# Savitzky-Golay Algorithm¶

Savitzky-Golay algorithm performs a local polynomial regression on a given sequence of values. The basic formula (for filter width $$L = 2M+1$$ and polynomial order $$k$$) is stated as follows:

$\hat{Y}[n] = \frac{1}{2M+1} \sum_{k=-M}^M A[k] Y[n-k] \, \text{,}$

where $$Y[n]$$ and $$\hat{Y}[n]$$ denote the raw and processed data sequences, respectively.
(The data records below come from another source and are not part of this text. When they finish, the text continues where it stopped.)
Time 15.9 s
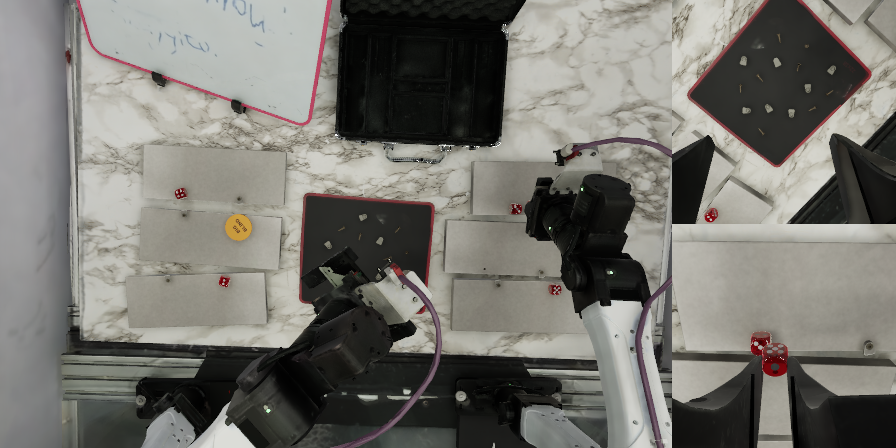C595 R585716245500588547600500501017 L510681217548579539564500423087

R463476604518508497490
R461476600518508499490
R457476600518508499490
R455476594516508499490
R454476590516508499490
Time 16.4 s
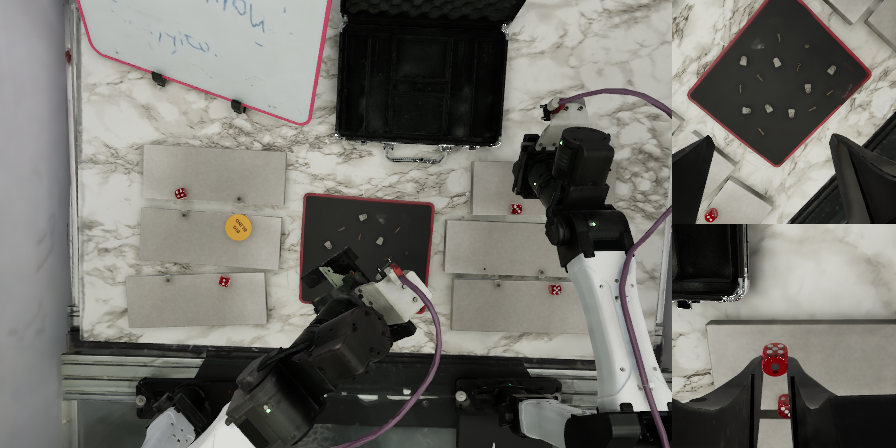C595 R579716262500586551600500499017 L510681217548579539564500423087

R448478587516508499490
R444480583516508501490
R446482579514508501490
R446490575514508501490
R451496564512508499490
The values of $$A[k]$$, the Savitzky-Golay coefficient vector, depends on the choice of polynomial order $$k$$. Note that the Savitzky-Golay coefficient vector can be pre-computed based on the idea to make for each point a local least-square polynomial fit.

Input Parameters

Parameter Type Constraint Description Remarks
$$Y[n]$$ $$Y[n] \in \mathbb R^N$$ $$N \in \mathbb{N}$$ Input data sequence of length $$N$$ The algorithm assumes that input values contain no outliers and improper values such as ‘nan’, ‘inf’, ‘null’.
$$L$$ $$L \in \mathbb N$$ $$L = 2M + 1, \quad M \in \mathbb{N}$$
$$k$$ $$k \in \mathbb N$$

Output Parameters

Parameter Type Constraint Description Remarks
$$\hat{Y}[n]$$ $$\hat{Y}[n] \in \mathbb R^N$$ $$N \in \mathbb{N}$$ Output data sequence of length $$N$$

Tool Support

Single Steps using the Algorithm

References

• A. Savitzky, M.J.E. Golay, Smoothing and Differentiation of Data by Simplified Least Squares Procedures, Analytical Chemistry, vol. 36, Issue 8, pp 1627-1639, 1964.
• S.J. Orfanidis, Introduction to Signal Processing, Prentice-Hall, Englewood Cliffs, NJ, 1996.